Wholecrop is not then fed until cattle are housed in November. Last year Mr Halliday grew 7ha and this year plans on growing 12ha as he’s seen a vast improvement in the quality of his cattle since feeding wholecrop.

Wholecrop is chopped through a baler to help increase intakes and is fed to finishers and weaners in the winter from six months old along with ensiled red clover and ryegrass.

“The finishers would be eating about 28kg a head a day and calves about 12-14kg a head a day.

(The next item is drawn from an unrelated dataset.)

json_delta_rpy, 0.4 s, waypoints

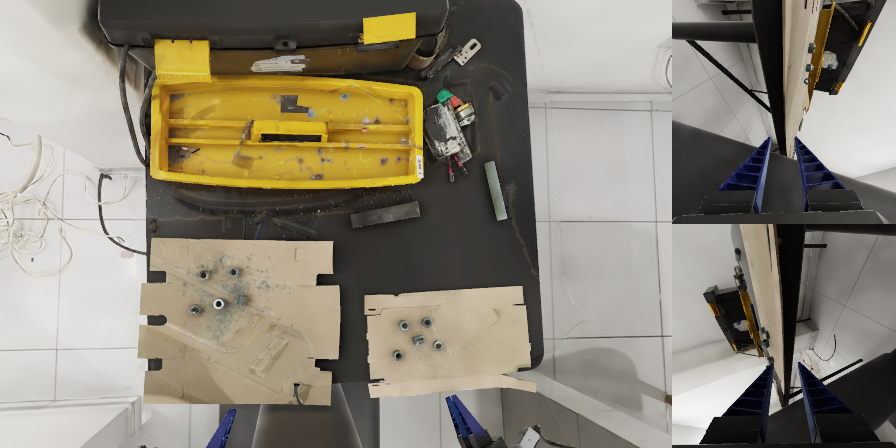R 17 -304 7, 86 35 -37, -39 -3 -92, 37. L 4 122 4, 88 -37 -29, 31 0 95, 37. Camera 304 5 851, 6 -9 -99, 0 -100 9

Mixing red clover in with the wholecrop helps push protein up in the diet and grow frame,” he says.

The ration is feeding out at 29% dry matter,15.9% protein and11.2% metabolisable energy. Mr Halliday believes the red clover is adding significantly to the protein and also increasing the overall energy content. Straw in the ration helps stabilise the mix, despite pulling crude protein and energy down. “Without straw the diet could be low in fibre,” says Mr Halliday.

“If you’ve got a native-grass type breed then you have got to make the most from this type of system. Poor food conversion ratios with native breeds fed cereals are the reason we can’t make cereals pay, so we have to get the food conversion from grass.”

Red clover

Mr Halliday is also growing a longer lasting red clover on his dedicated cutting ground.

“We have always grown decent white clover and grass for grazing, but have tended to stay away from red clover due to its poor life span.

“Now there is a longer lasting red clover on the market we are growing that for silage as it is much higher in protein than white clover and will also help boost the protein of our youngstock and finishers.”

During the summer suckler cows, youngstock and finishers are all out at grass and are grazed on a 20-28 day rotation. Leys consist of a mixture of diploid and tetrapoid varieties.

“We don’t cut fields into paddocks as we’ve got 62 fields so just run a field grazing system.”